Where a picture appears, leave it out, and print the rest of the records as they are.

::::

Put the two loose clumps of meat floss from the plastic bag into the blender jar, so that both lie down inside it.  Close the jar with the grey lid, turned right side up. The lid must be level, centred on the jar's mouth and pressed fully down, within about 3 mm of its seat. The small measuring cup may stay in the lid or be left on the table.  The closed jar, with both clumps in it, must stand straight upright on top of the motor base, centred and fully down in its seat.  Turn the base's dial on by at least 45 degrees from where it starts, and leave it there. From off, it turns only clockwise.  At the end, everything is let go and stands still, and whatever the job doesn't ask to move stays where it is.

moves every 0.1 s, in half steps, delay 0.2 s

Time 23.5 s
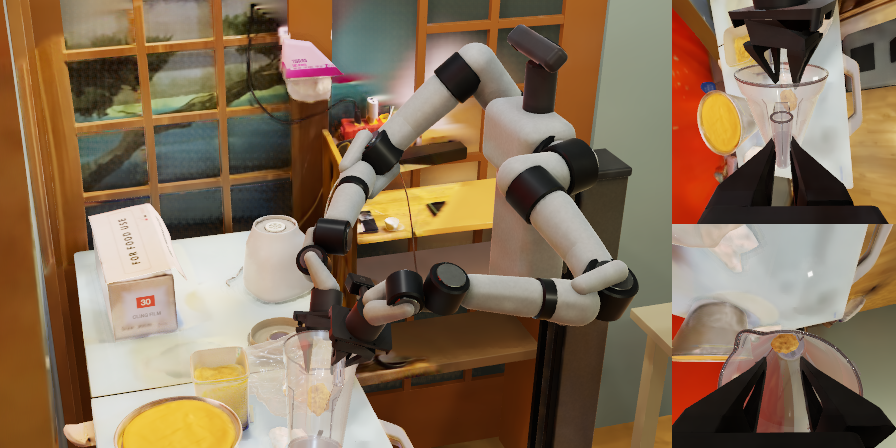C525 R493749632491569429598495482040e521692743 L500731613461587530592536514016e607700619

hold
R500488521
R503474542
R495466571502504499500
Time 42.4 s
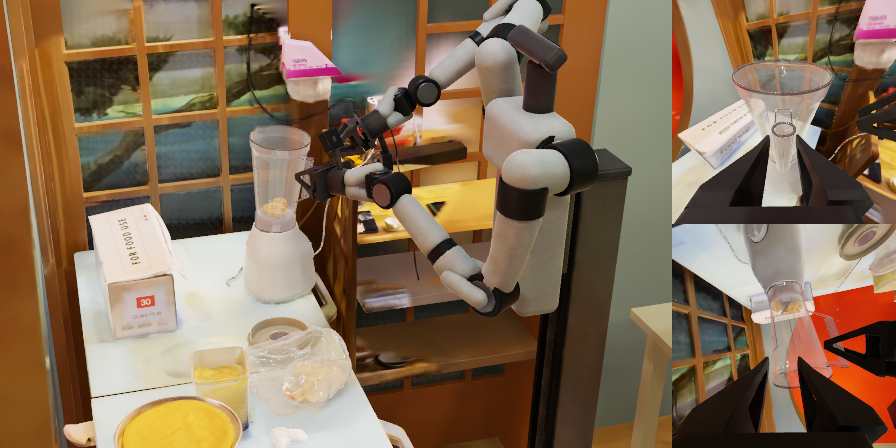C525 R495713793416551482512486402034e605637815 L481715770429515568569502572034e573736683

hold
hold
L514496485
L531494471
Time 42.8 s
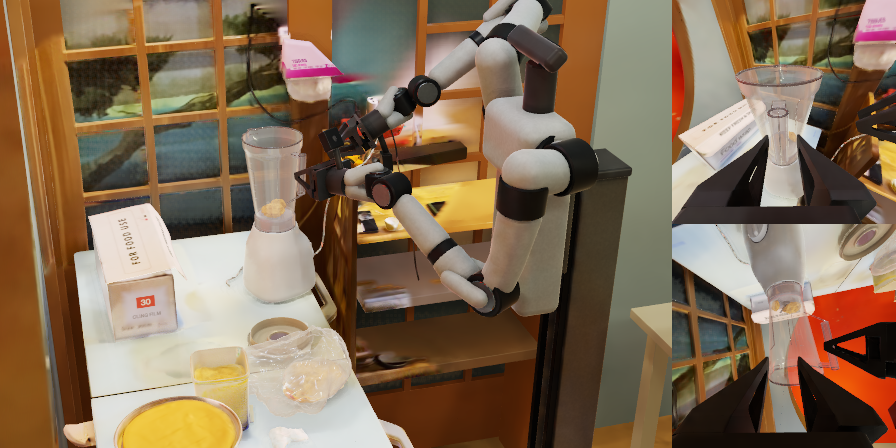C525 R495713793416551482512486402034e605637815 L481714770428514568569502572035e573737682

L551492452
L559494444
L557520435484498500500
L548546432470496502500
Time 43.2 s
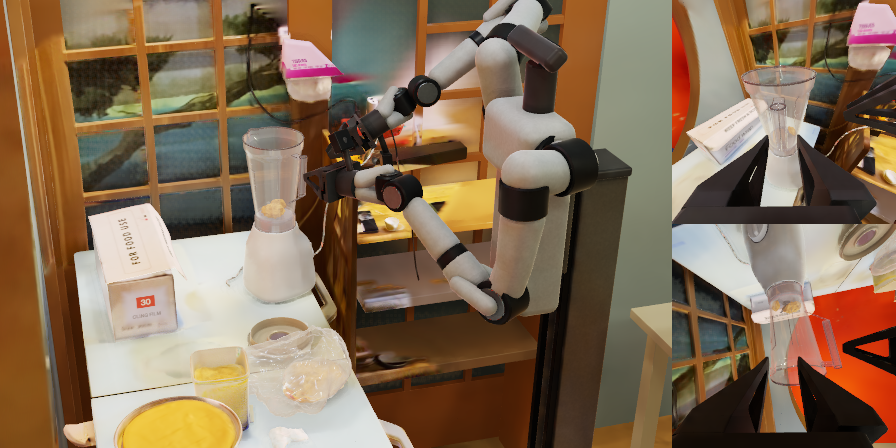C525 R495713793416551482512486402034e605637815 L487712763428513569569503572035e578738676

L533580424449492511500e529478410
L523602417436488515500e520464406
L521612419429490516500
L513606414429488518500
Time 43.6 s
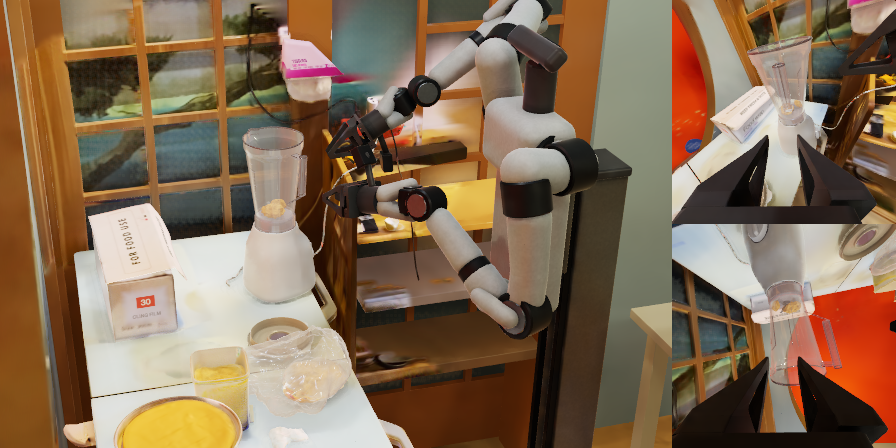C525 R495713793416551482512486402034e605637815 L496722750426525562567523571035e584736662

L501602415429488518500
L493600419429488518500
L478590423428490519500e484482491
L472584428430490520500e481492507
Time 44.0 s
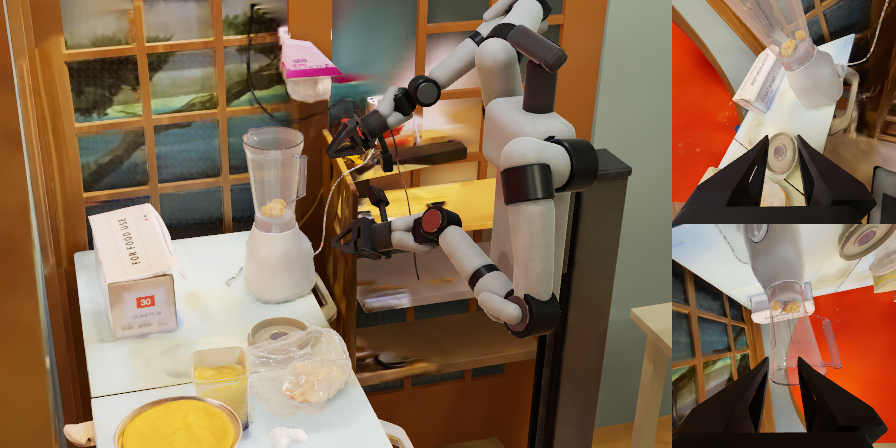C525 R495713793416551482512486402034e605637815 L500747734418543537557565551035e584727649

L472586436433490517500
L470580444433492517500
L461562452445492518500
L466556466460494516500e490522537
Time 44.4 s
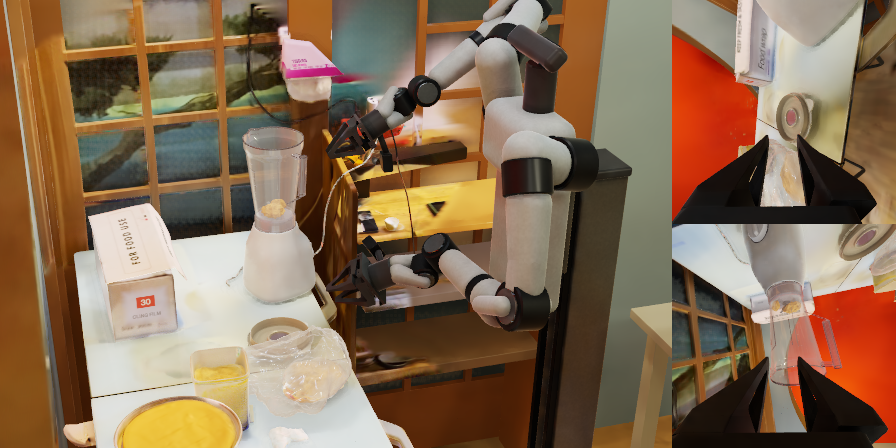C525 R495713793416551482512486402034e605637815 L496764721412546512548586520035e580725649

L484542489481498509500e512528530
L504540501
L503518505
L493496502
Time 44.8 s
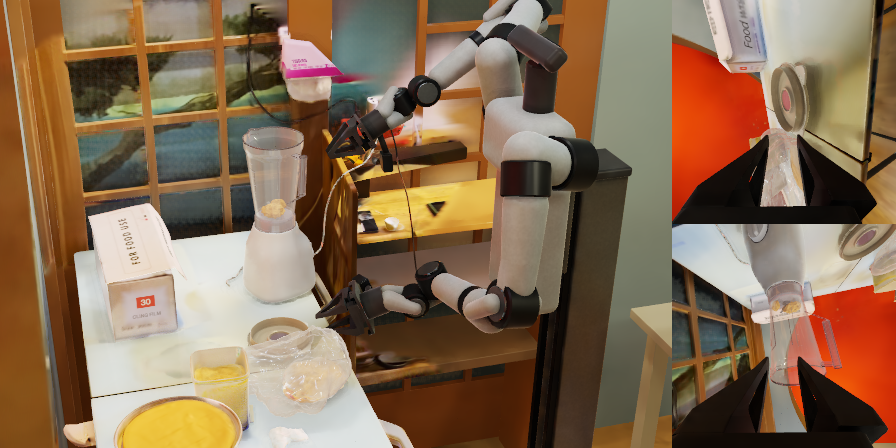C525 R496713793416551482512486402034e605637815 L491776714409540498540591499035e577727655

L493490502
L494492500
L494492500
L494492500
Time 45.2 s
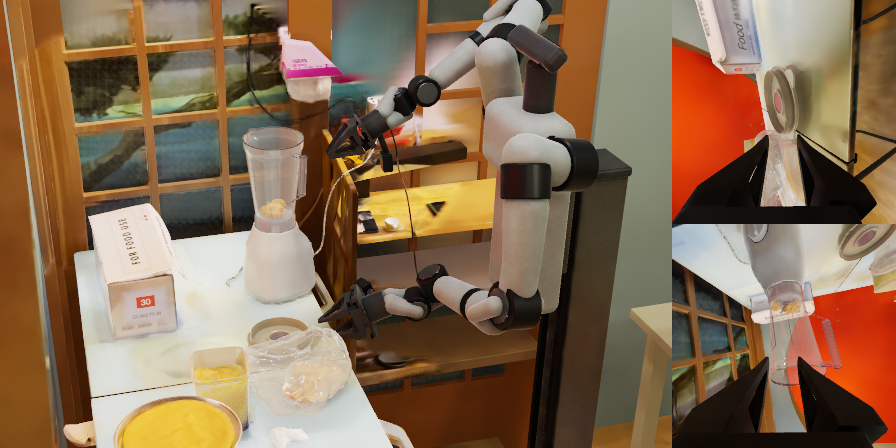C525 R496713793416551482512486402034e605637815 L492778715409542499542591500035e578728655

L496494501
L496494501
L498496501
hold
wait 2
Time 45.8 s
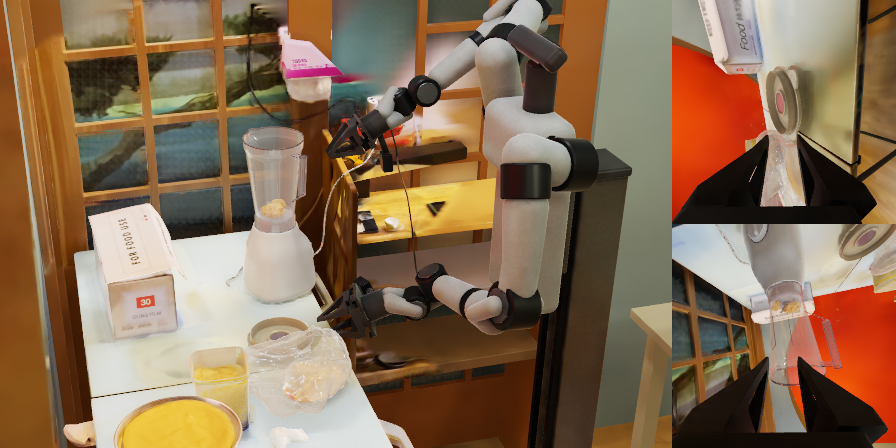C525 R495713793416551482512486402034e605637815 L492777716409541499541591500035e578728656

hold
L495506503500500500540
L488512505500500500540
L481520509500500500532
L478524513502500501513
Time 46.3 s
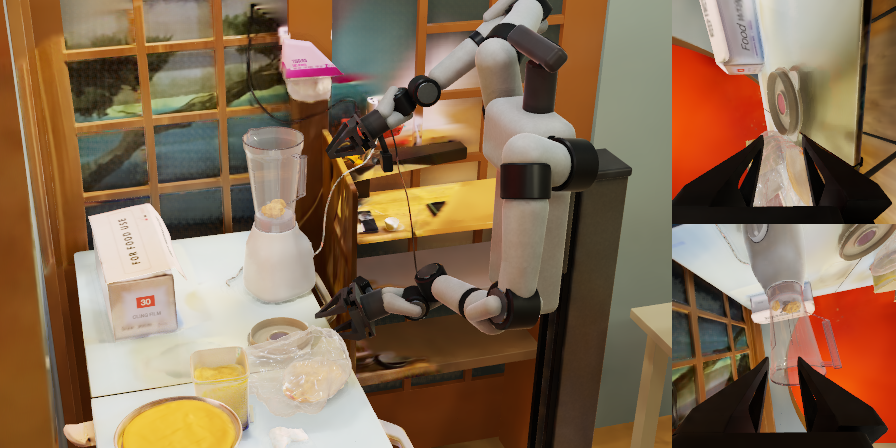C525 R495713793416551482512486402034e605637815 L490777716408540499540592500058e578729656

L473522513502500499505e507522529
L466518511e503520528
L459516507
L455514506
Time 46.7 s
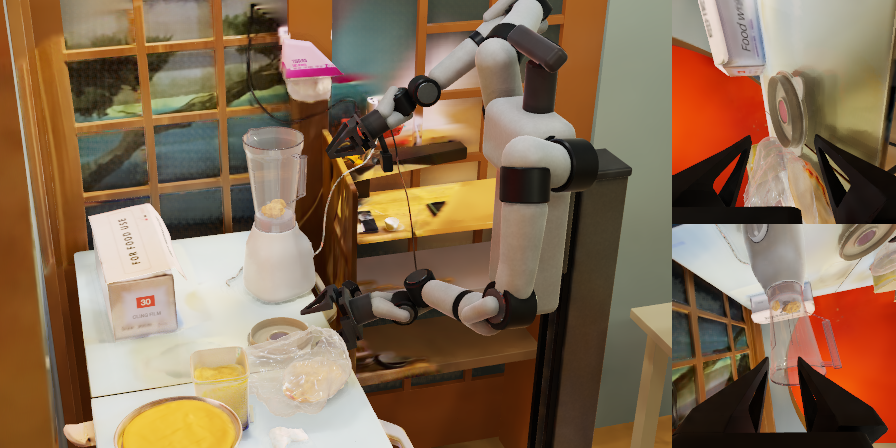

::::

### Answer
Put the two loose clumps of meat floss from the plastic bag into the blender jar, so that both lie down inside it.  Close the jar with the grey lid, turned right side up. The lid must be level, centred on the jar's mouth and pressed fully down, within about 3 mm of its seat. The small measuring cup may stay in the lid or be left on the table.  The closed jar, with both clumps in it, must stand straight upright on top of the motor base, centred and fully down in its seat.  Turn the base's dial on by at least 45 degrees from where it starts, and leave it there. From off, it turns only clockwise.  At the end, everything is let go and stands still, and whatever the job doesn't ask to move stays where it is.

moves every 0.1 s, in half steps, delay 0.2 s

Time 23.5 s
C525 R493749632491569429598495482040e521692743 L500731613461587530592536514016e607700619

hold
R500488521
R503474542
R495466571502504499500
Time 42.4 s
C525 R495713793416551482512486402034e605637815 L481715770429515568569502572034e573736683

hold
hold
L514496485
L531494471
Time 42.8 s
C525 R495713793416551482512486402034e605637815 L481714770428514568569502572035e573737682

L551492452
L559494444
L557520435484498500500
L548546432470496502500
Time 43.2 s
C525 R495713793416551482512486402034e605637815 L487712763428513569569503572035e578738676

L533580424449492511500e529478410
L523602417436488515500e520464406
L521612419429490516500
L513606414429488518500
Time 43.6 s
C525 R495713793416551482512486402034e605637815 L496722750426525562567523571035e584736662

L501602415429488518500
L493600419429488518500
L478590423428490519500e484482491
L472584428430490520500e481492507
Time 44.0 s
C525 R495713793416551482512486402034e605637815 L500747734418543537557565551035e584727649

L472586436433490517500
L470580444433492517500
L461562452445492518500
L466556466460494516500e490522537
Time 44.4 s
C525 R495713793416551482512486402034e605637815 L496764721412546512548586520035e580725649

L484542489481498509500e512528530
L504540501
L503518505
L493496502
Time 44.8 s
C525 R496713793416551482512486402034e605637815 L491776714409540498540591499035e577727655

L493490502
L494492500
L494492500
L494492500
Time 45.2 s
C525 R496713793416551482512486402034e605637815 L492778715409542499542591500035e578728655

L496494501
L496494501
L498496501
hold
wait 2
Time 45.8 s
C525 R495713793416551482512486402034e605637815 L492777716409541499541591500035e578728656

hold
L495506503500500500540
L488512505500500500540
L481520509500500500532
L478524513502500501513
Time 46.3 s
C525 R495713793416551482512486402034e605637815 L490777716408540499540592500058e578729656

L473522513502500499505e507522529
L466518511e503520528
L459516507
L455514506
Time 46.7 s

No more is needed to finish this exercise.